Sube mi maleta sin darme cuenta y la coloca detrás de su camioneta. Abre la puerta del acompañante para mí y le agradezco el gesto. Luego sube él a mi lado y pone en marcha su automóvil.
—¿Y bien, preciosa, vienes de alguna fiesta de disfraces?
—¿Cómo dice? Claro que no.
—Y entonces... ¿Por qué el vestido del siglo diecinueve?
—Es del siglo veinte —corrijo—. Y es mi tipo de vestimenta.
Él alza sus cejas y frunce los labios de manera divertida.
—Son gustos extraños, pero ¿quién soy yo para cuestionar?
Sonrío y recuesto mi mejilla derecha en el vidrio de la ventana en el auto.
—¿De dónde eres?
—De... —No sé qué decir— uno de los castillos por aquí cerca.
—Vaya. ¿Eres reina o plebeya? —Siento que está bromeando.
—Plebeya.
Él ríe de nuevo, y niega con su cabeza mientras acelera un poco más.
—Eres graciosa —comenta tras largos segundos de viaje.
—¿Gracias?
—No hay de qué.
Los próximos minutos permanecemos en silencio y observo miles de luces acercarse cada vez más a nosotros.

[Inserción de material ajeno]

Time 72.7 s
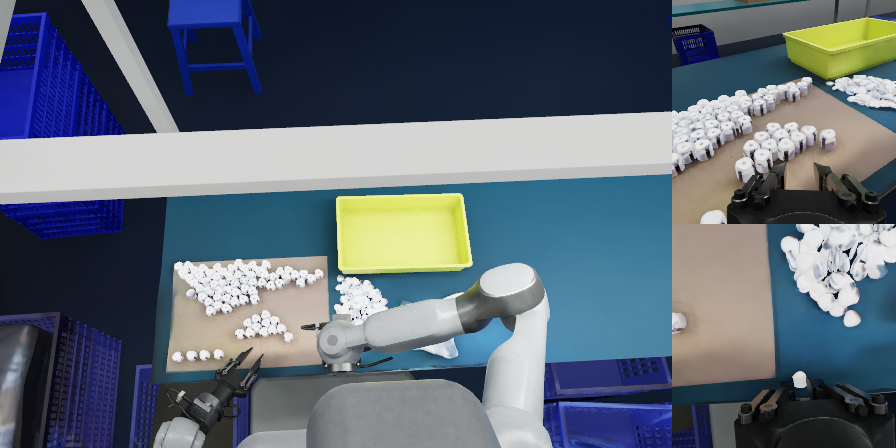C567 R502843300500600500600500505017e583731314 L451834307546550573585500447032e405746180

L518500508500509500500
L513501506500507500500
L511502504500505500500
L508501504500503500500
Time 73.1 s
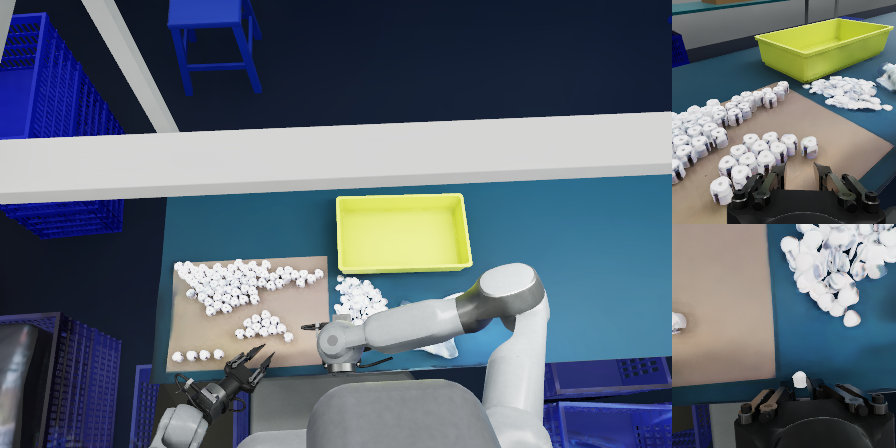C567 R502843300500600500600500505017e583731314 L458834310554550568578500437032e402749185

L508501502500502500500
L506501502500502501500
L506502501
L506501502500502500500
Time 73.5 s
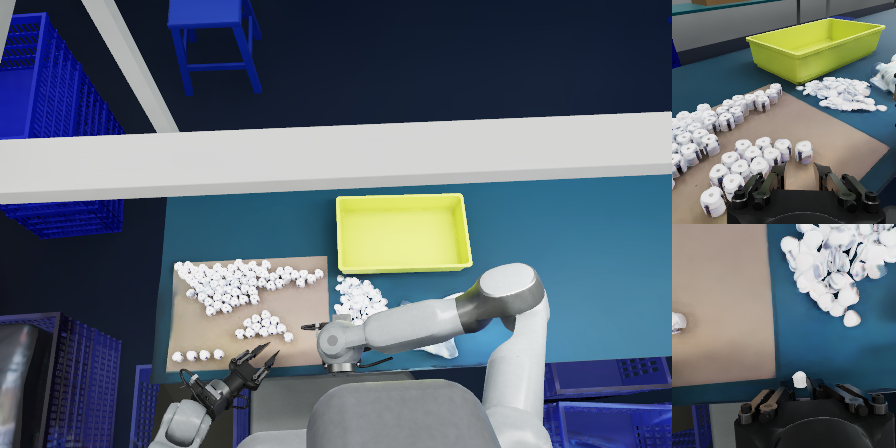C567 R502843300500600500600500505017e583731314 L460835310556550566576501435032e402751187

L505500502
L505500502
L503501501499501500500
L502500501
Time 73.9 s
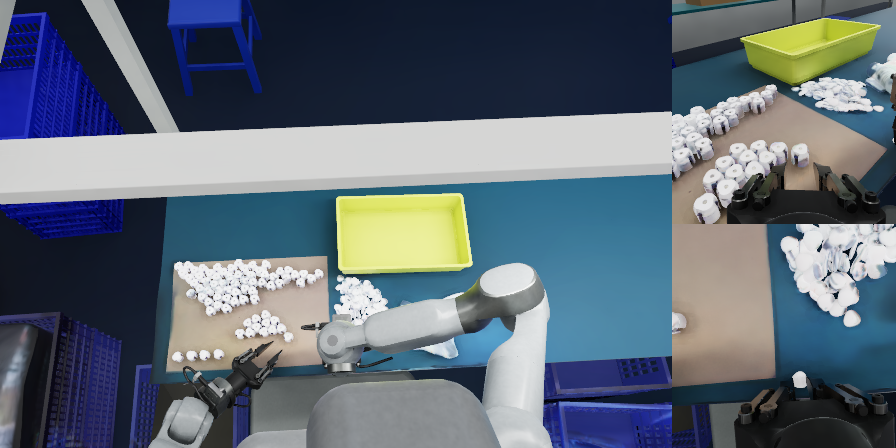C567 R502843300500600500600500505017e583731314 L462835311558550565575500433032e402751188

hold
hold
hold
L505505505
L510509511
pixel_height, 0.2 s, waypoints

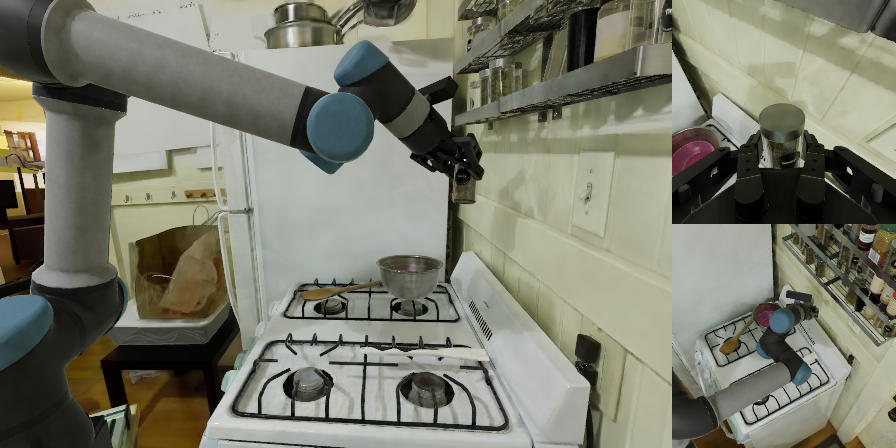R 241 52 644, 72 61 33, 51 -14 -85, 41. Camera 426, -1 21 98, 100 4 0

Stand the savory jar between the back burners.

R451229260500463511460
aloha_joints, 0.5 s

O más bien, nosotros a ellas.
—Ya casi llegamos —anuncia.
Adapto mi compostura por una más recta en el incómodo y mal oliente asiento y me quedo anonadada con tan singular belleza y espectáculo que hay frente a mí. Soy consciente de que mi rostro de seguro es un poema ahora. Estoy cautivada con las miles de luces alrededor de nosotros y las decenas de diferentes medios de transporte que pasan tanto cerca como lejos de el automóvil del hombre canoso.
—Es hermoso —comento.
—¿Qué? ¿La ciudad?, ¿o yo?
Asiento lentamente y luego me detengo de golpe al escuchar tal pregunta.
—La ciudad, por supuesto —aclaro.
Mi conductor vuelve a reír y se estaciona en un lugar cerca de unas enormes calles encerradas por unas grandes vayas de metal con alambres picudos alrededor.
—Bueno, preciosa, hemos llegado. Espero que te vaya bien donde quiera que vayas. Y cuídate.
—Muchas gracias.
Cierro la puerta y me quedo de pie frente a el paisaje. Es cautivador y exageradamente resplandeciente.
Ignoro las miradas extrañas que muchas personas me lanzan y, con precaución, comienzo a caminar en dirección a donde parece se entra para poder llegar a las calles encerradas.